Il gruppo ligneo della Pietà conservato nella prima cappella a sinistra della chiesa di Santa Marta a Bellano è formato da nove figure a grandezza naturale, otto databili entro il primo quarto del Cinquecento e la nona, rappresentante con tutta probabilità Nicodemo, aggiunta in un secondo momento in un periodo a cavallo del 1600. Il gruppo originario di otto figure è opera certa di Giovanni Angelo Del Maino (notizie dal 1496 al 1539) misconosciuto e geniale scultore pavese della prima metà del XVI secolo, autore di grandi ed importanti ancone lignee conservate a Como (1514), a Morbegno (1516-1518) e ad Ardenno (1536).

Il confronto più convincente per l’attribuzione della Pietà di Bellano a Giovanni Angelo è con il grandioso gruppo della Crocefissione conservato nel transetto sinistro del Duomo di Como che sappiamo portato a termine nel 1515 e che è stato attribuito per la prima volta al Del Maino dall’Arslan nel 1953. Un altro gruppo ligneo sempre rappresentante la Pietà, opera certa dello stesso autore, è conservato in provincia di Pavia nella chiesa di Sant’Eusebio a Gambolò.

Grazie all’esemplare lavoro di Eugenio Gritti a Bellano, ancora una volta un gruppo ligneo, come tanti altri riportati alla luce dallo stesso restauratore, è ritornato alle migliori condizioni di lettura storica e critica.

L’alta qualità delle statue di Bellano, già evidente prima dell’intervento di ripulitura dai numerosi strati di ridipintura, è maggiormente leggibile oggi che le sculture hanno ritrovato la loro cromia originaria. Da ricordare a questo proposito la grandiosa ancona dell’Assunta a Morbegno, dipinta da Gaudenzio Ferrari e Fermo Stella tra il 1520 e il 1524. Il gruppo di Bellano con tutta probabilità è da identificare con quello ricordato nel testamento del sacerdote Giovanni Maria Rusconi di Morbegno del 21 gennaio 1518. Non sappiamo come il gruppo, già ricordato nel gennaio 1518 e quindi terminato entro l’anno precedente, nel periodo in cui lo scultore pavese stava eseguendo l’ancona di Morbegno, sia giunto a Bellano dove è citato solo in anni tardi. Comunque una collocazione cronologica intorno a questi anni sembra molto convincente.

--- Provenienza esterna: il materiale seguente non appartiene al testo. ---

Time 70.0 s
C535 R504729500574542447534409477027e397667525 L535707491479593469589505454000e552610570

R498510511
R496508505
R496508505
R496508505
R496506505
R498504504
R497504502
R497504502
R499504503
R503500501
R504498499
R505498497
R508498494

Studiato con maggiore attenzione il gruppo rivela la presenza di due mani o almeno di due tendenze diverse: una decisamente di stampo classicista, da confrontare con i modi del Briosco e del Bambaja, evidente nelle sculture rappresentanti San Giovanni, la Maddalena e nel gruppo centrale Cristo e la Vergine; l’altra decisamente più espressionista, legata ai modi della contemporanea arte tedesca, nota non solo attraverso le incisioni ma con tutta probabilità a seguito di un viaggio all’estero, che si ritrova nel gruppo centrale nella figura della pia donna di destra, nell’uomo in piedi col turbante e nella pia donna che piega le ginocchia. L’altra figura di donna inginocchiata, che doveva in origine sorreggere la testa del Cristo, partecipa di entrambe queste tendenze. Che si tratti della presenza del fratello Tiburzio ricordato dalle fonti e completamente ignoto alla critica?